«Не помрачать чести сословия, в которое вступаю…» Судьба врача чеховского призыва

С раннего детства, сколько себя помню, в нашей семье хранилась фотография худощавого человека в очках и в странно смотрящейся на нем долгополой, до пят, шинели и высокой папахе, с надписью на обороте: «Память о походе, совершенном мною от Нерчинска до Манчжурии с !4-го по 28 марта 1904 г. со 2 Аргунским полком Забайкальского казачьего войска в качестве старшего врача сего полка».
Человек этот – мой дед, Зимель Абрамович Пресман, которого я никогда не знал, потому что родился четыре года спустя после его смерти. А кроме нескольких фотографий уцелела еще его диссертация да два диплома – лекарский, целиком на латыни, и докторский – на степень доктора медицины. Да кое-какие рассказы матери, сохраняющиеся в моей памяти, покуда сохраняюсь я сам.
И вот, чтобы все это не истерлось и не улетучилось вместе со мной, я и решил записать то, что помню – сначала для моего сына, а потом, немного поразмыслив, и для более широкого круга читателей, из тех, кто неравнодушен к своему прошлому. Ведь каждый человек – это пласт истории, а судьба врача «чеховского призыва» (между ним и Чеховым было всего 7 лет разницы), представляет, вероятно, некоторый интерес для поколения, перешагнувшего в XXI век.
С чего же начать? Может быть, с анекдота, сохранившегося в изустном семейном предании, о том, как в детстве, будучи неравнодушен к лошадям, он завел себе жеребенка, которого втайне от родителей держал на чердаке. Но потом жеребенок вырос и уже не пролезал в чердачное отверстие, и тайну пришлось раскрыть. Теперь в это трудно поверить, потому что на фотографиях дед всегда серьезен. Но по жизни иметь дело с лошадьми ему пришлось еще не раз. И когда служил в Японскую кампанию полковым врачом, и когда, занимаясь частной практикой в Киеве, держал для посещения больных собственный выезд. Правда, лошадь ему, почти как деду Щукарю, попалась с изъяном. Очевидно когда-то она работала в цирке и по неискоренимой с тех пор привычке ни с того ни с сего начинала вдруг заворачивать посреди улицы, описывая почти правильный геометрический круг. К счастью, движение в ту пору было такое, что с этим недостатком можно было мириться.

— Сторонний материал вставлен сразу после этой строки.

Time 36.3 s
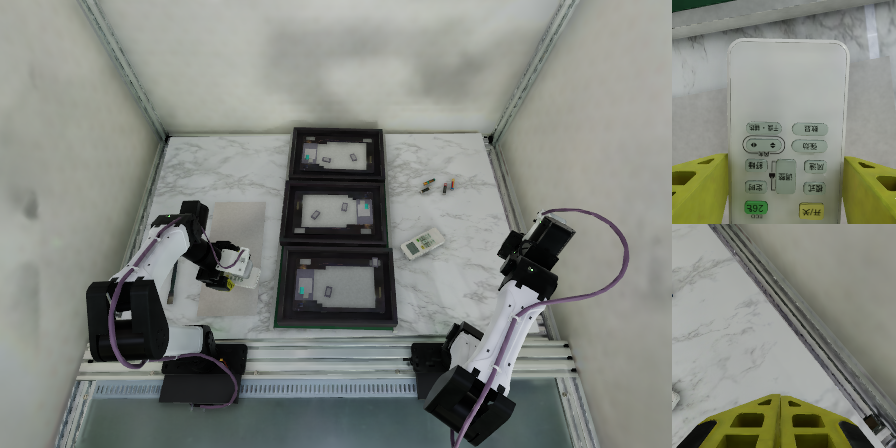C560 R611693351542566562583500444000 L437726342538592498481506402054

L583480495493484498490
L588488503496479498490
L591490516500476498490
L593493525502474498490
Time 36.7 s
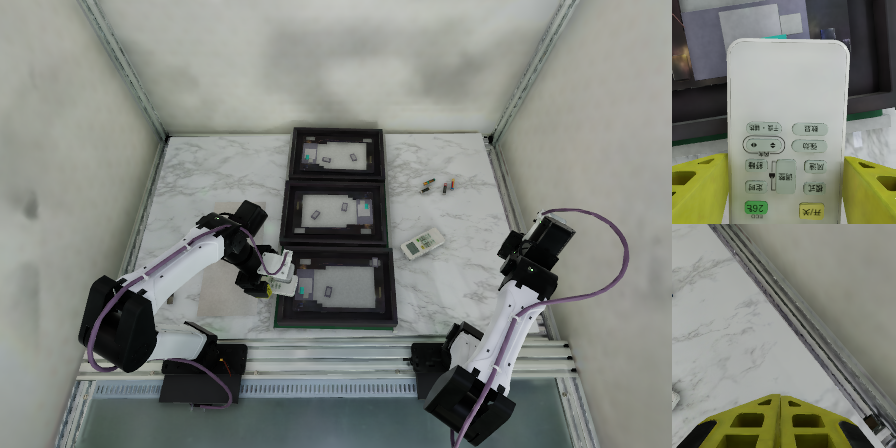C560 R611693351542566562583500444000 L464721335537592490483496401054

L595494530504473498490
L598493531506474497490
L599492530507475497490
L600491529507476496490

Но вернемся к началу и заглянем в приложение к защищенной им в 1894 году докторской диссертации – так называемое Curriculum vite (вот, оказывается, какая еще бывает польза от диссертаций!). Несколько скупых строк позволяют заполнить пустующие пробелы моей памяти.
Итак, родился в 1867 году в Бобруйске Минской губернии, но гимназию окончил не в Бобруйске, а в полустоличном Минске. (То есть рано отлепился от семьи, потому что, сколько я знаю, не ладил с родителями, хотя впоследствии материально много им помогал. Как помогал и семье своего рано умершего брата, являясь опекуном троих его малолетних детей, которых содержал до их совершеннолетия, а точнее, до окончания университета – все трое стали врачами. Таковы были в то время представления о семейном долге.) Далее следует естественное отделение Петербургского университета и два года спустя – перевод на медицинский факультет Дерптского, или, по-тогдашнему, Юрьевского, университета (теперь это Тарту).

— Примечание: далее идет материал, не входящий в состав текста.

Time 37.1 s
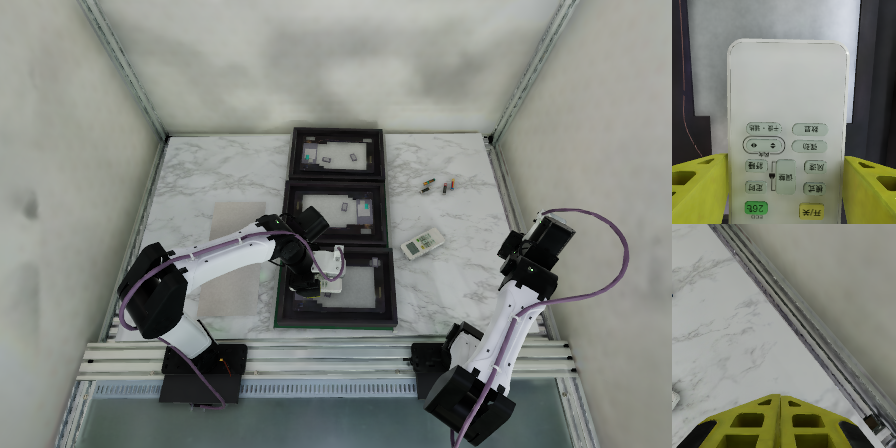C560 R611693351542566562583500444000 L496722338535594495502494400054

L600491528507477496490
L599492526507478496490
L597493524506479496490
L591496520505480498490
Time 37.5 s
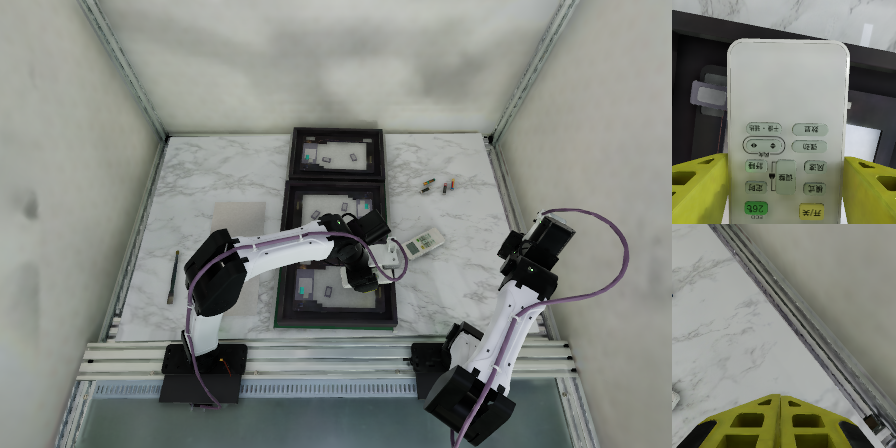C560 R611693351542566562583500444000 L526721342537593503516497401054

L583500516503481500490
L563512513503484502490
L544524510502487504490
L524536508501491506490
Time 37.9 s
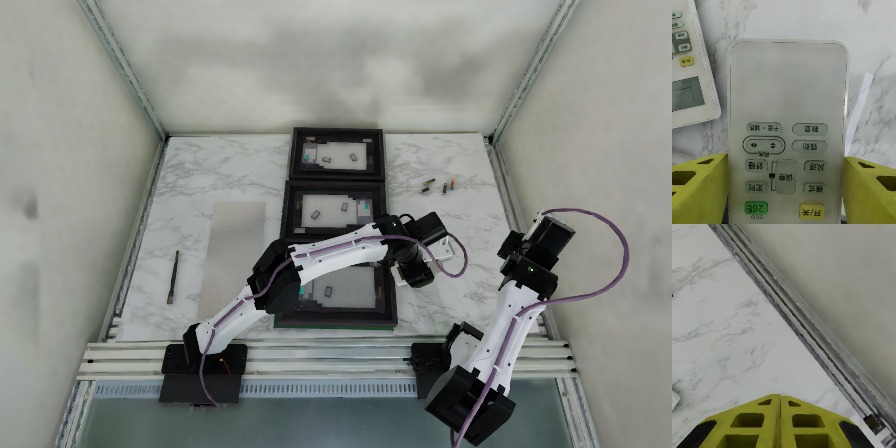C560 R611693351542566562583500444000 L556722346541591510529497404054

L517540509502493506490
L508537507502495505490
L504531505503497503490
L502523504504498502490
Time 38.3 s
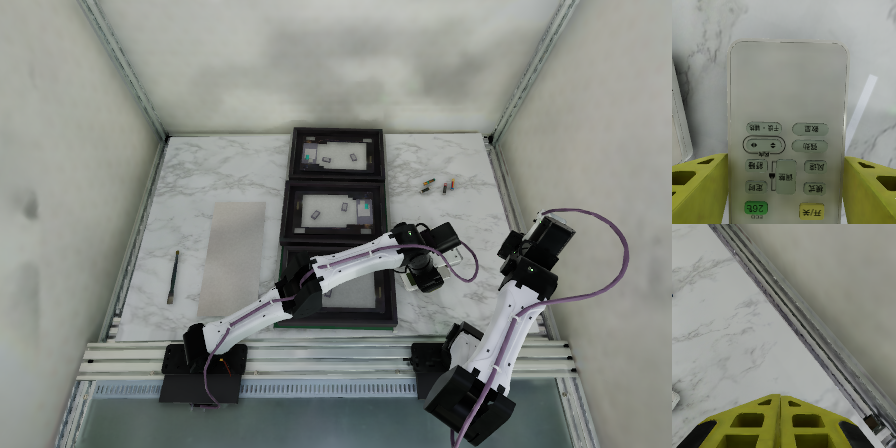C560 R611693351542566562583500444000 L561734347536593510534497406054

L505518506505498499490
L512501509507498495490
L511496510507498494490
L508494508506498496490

Студентом выпускного курса он впервые попадает на фронт. Правда, фронт бескровный, но оттого не менее серьезный – холерная эпидемия 1892 года, охватившая десятки губерний России и по одной из версий сведшая в могилу самую известную свою жертву – Петра Ильича Чайковского. Лев Толстой и Чехов, сотни других знаменитых и безвестных подвижников, каждый в своем уезде и в меру своих возможностей, самоотверженно держали этот фронт все лето и осень 1892 года. Ну, а дед принял свое «боевое крещение» в Новгородском земстве в качестве участкового врача.